Rüdiger griff in die Hosentasche und zog die grässliche Spinne hervor. Er hielt sie ihr mit ihren wabbelnden Beinen unter die Nase. Angewidert wandte sie sich ab.
„Habt Ihr sie mit Euren bloßen Händen erwürgt?“ fragte sie in einer Mischung aus Ekel und Bewunderung.
Rüdiger hatte genug; er ließ das Silikonwesen fallen, schob Frauke Holzer entschlossen beiseite und verließ die Bühne. Im Augenblick konnte er sich noch keinen Reim über den Gang der Ereignisse machen und schon gar nicht über den Sinn dieser Inszenierung. Aber er wird sich Klarheit schaffen. Frauke allerding hatte die feste Gewissheit, dass sie etwas falsch gemacht hat. Bittere Tränen der Enttäuschung rannen ihr die Wangen herunter. Wie hatte man sie nur so missverstehen können?
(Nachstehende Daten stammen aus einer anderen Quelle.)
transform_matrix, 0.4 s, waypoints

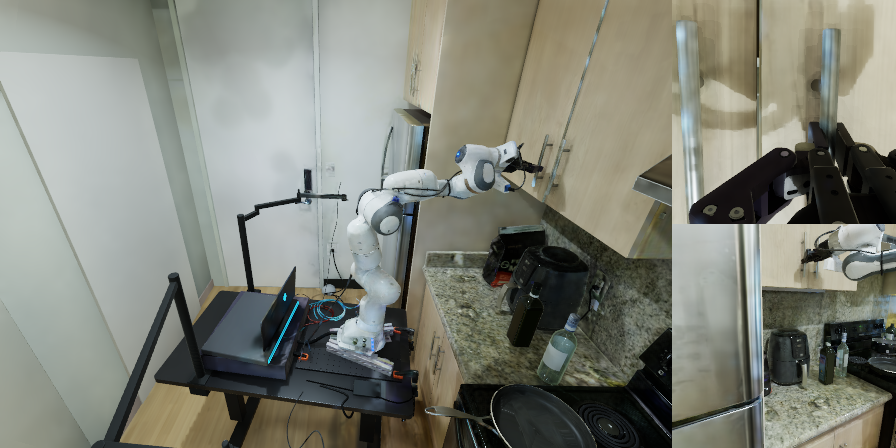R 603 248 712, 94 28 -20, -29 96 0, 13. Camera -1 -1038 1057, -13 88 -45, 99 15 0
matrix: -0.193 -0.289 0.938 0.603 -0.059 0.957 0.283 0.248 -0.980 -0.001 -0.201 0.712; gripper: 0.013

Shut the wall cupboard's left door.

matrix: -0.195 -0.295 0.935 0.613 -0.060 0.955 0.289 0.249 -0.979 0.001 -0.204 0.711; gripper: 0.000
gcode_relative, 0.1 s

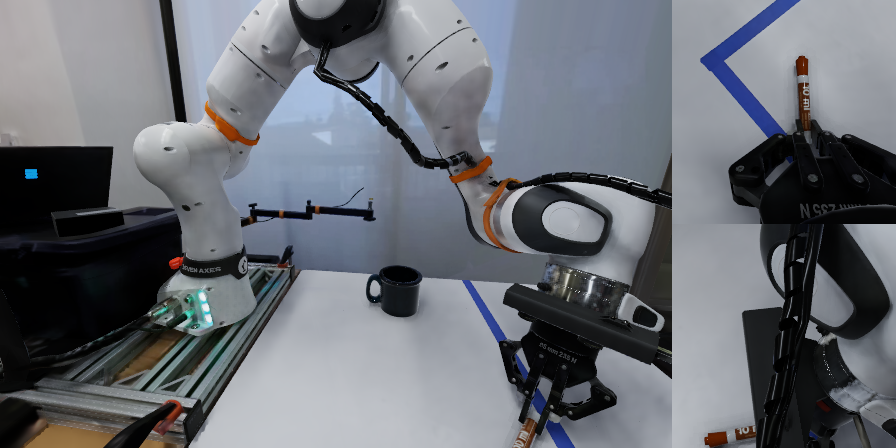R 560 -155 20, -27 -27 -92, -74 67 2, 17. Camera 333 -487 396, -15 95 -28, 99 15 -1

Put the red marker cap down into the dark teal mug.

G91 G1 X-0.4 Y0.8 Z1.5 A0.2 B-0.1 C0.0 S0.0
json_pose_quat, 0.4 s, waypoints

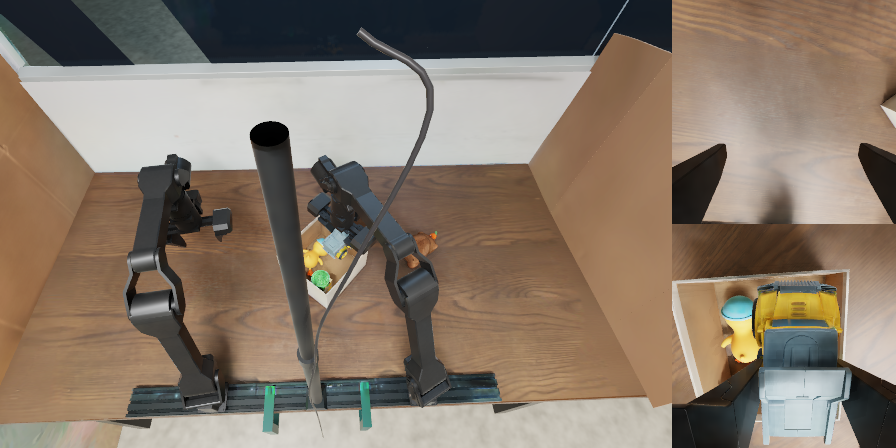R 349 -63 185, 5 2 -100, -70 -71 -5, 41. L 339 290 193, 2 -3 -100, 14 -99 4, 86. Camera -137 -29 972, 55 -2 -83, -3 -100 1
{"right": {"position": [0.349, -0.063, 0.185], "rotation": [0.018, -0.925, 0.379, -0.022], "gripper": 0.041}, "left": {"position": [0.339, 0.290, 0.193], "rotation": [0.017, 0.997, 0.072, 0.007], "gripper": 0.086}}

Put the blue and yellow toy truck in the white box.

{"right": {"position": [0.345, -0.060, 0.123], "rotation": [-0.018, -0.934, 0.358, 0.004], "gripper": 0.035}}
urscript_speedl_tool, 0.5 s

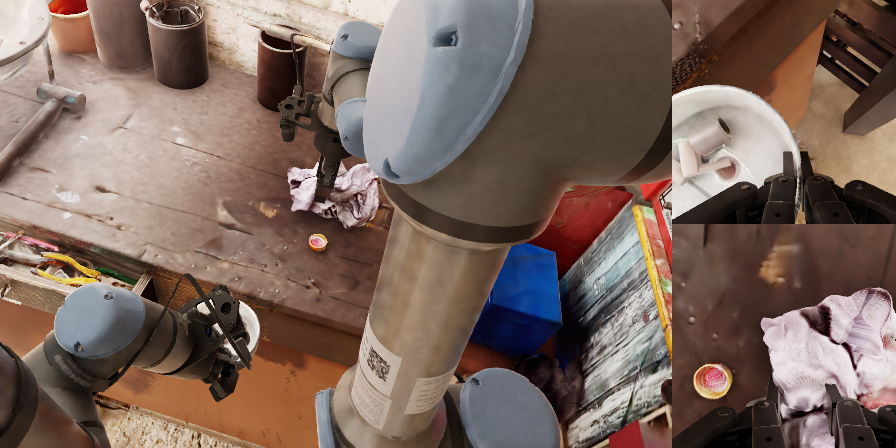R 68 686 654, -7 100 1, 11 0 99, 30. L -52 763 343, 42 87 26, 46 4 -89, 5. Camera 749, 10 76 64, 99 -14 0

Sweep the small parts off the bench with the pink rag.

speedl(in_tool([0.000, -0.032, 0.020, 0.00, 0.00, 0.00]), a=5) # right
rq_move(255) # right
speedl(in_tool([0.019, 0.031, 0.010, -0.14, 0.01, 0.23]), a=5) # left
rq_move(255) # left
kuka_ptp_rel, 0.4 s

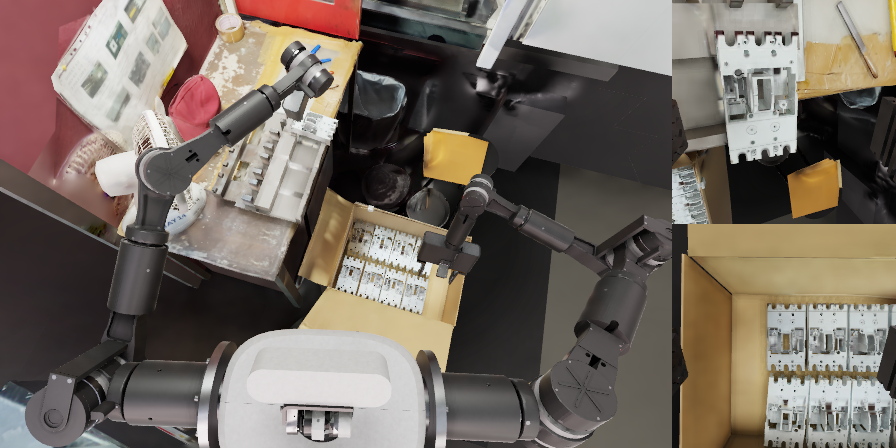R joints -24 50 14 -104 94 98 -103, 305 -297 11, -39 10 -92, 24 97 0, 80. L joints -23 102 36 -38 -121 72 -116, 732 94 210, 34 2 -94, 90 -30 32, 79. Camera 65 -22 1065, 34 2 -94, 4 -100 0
Sie wird sich etwas Neues ausdenken!
Immer häufiger schaltete Rolf abends sein Fernsehgerät aus. Er fragte sich auch, warum er es überhaupt immer wieder nach dem Abendessen anstellte. Da wurde doch nichts gesendet, was ihn an seinem Feierabend bereicherte. Er hatte dieses Gerät einmal gekauft, aber andere benutzten es, die Werbeindustrie und unsere Politiker, damit sie uns möglichst rasch und effizient mit ihren unzureichenden Leistungen und Unwahrheiten überschütten können. Dafür musste er auch noch Gebühren zahlen, ob er das nun wollte oder nicht.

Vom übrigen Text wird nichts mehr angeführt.